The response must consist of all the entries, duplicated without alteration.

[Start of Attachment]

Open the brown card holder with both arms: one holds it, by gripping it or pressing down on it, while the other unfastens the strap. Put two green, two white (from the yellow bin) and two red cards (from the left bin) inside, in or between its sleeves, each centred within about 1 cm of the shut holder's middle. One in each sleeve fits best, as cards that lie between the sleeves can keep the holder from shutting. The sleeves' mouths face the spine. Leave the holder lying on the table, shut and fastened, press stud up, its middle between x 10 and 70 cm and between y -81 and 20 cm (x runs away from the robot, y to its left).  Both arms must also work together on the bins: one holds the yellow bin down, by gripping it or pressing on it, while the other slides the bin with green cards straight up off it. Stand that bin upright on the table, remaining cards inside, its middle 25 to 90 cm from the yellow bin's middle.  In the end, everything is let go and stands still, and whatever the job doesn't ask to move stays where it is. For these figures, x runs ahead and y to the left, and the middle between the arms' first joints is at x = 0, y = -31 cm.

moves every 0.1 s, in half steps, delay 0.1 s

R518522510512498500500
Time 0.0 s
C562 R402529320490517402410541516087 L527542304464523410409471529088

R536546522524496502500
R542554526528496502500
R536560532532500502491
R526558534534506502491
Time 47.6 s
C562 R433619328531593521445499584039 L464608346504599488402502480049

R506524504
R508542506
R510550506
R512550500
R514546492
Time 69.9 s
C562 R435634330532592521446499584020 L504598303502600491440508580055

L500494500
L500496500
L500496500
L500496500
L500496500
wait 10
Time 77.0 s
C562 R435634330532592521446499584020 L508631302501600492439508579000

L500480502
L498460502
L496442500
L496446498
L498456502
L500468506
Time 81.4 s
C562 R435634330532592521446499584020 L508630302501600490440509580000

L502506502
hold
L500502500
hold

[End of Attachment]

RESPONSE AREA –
Open the brown card holder with both arms: one holds it, by gripping it or pressing down on it, while the other unfastens the strap. Put two green, two white (from the yellow bin) and two red cards (from the left bin) inside, in or between its sleeves, each centred within about 1 cm of the shut holder's middle. One in each sleeve fits best, as cards that lie between the sleeves can keep the holder from shutting. The sleeves' mouths face the spine. Leave the holder lying on the table, shut and fastened, press stud up, its middle between x 10 and 70 cm and between y -81 and 20 cm (x runs away from the robot, y to its left).  Both arms must also work together on the bins: one holds the yellow bin down, by gripping it or pressing on it, while the other slides the bin with green cards straight up off it. Stand that bin upright on the table, remaining cards inside, its middle 25 to 90 cm from the yellow bin's middle.  In the end, everything is let go and stands still, and whatever the job doesn't ask to move stays where it is. For these figures, x runs ahead and y to the left, and the middle between the arms' first joints is at x = 0, y = -31 cm.

moves every 0.1 s, in half steps, delay 0.1 s

R518522510512498500500
Time 0.0 s
C562 R402529320490517402410541516087 L527542304464523410409471529088

R536546522524496502500
R542554526528496502500
R536560532532500502491
R526558534534506502491
Time 47.6 s
C562 R433619328531593521445499584039 L464608346504599488402502480049

R506524504
R508542506
R510550506
R512550500
R514546492
Time 69.9 s
C562 R435634330532592521446499584020 L504598303502600491440508580055

L500494500
L500496500
L500496500
L500496500
L500496500
wait 10
Time 77.0 s
C562 R435634330532592521446499584020 L508631302501600492439508579000

L500480502
L498460502
L496442500
L496446498
L498456502
L500468506
Time 81.4 s
C562 R435634330532592521446499584020 L508630302501600490440509580000

L502506502
hold
L500502500
hold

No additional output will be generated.